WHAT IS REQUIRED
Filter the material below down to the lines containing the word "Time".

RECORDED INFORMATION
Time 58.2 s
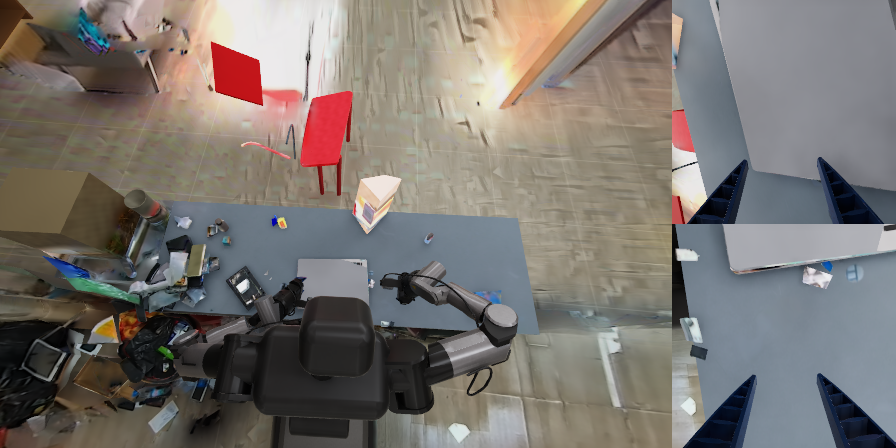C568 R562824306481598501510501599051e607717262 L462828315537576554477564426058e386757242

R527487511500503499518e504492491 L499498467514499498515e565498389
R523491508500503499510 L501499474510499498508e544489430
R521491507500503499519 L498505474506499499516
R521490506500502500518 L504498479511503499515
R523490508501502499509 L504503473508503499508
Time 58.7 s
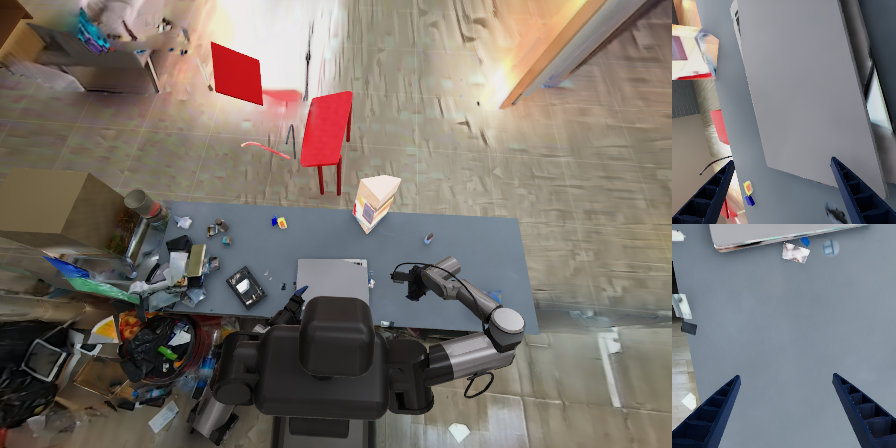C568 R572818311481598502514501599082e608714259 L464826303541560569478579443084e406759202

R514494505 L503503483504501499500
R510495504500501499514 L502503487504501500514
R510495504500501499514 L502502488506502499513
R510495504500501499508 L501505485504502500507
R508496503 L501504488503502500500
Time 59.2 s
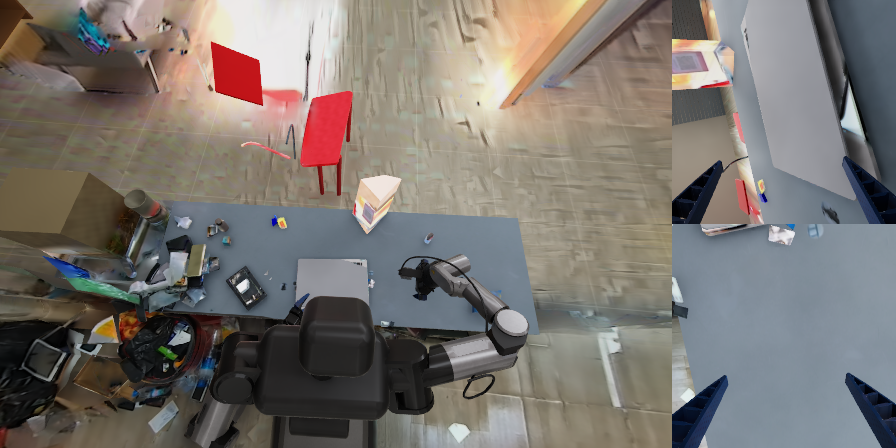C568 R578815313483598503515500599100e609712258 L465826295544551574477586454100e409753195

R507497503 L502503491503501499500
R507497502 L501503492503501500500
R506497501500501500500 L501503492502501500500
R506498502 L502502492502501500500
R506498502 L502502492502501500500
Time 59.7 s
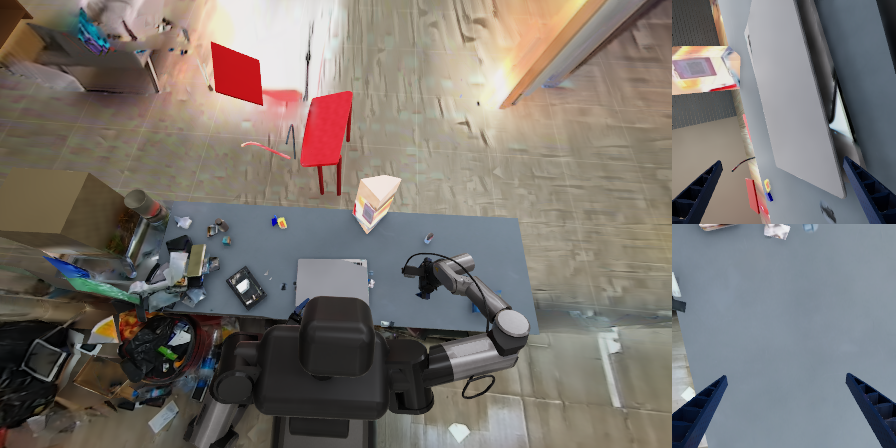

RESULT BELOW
Time 58.2 s
Time 58.7 s
Time 59.2 s
Time 59.7 s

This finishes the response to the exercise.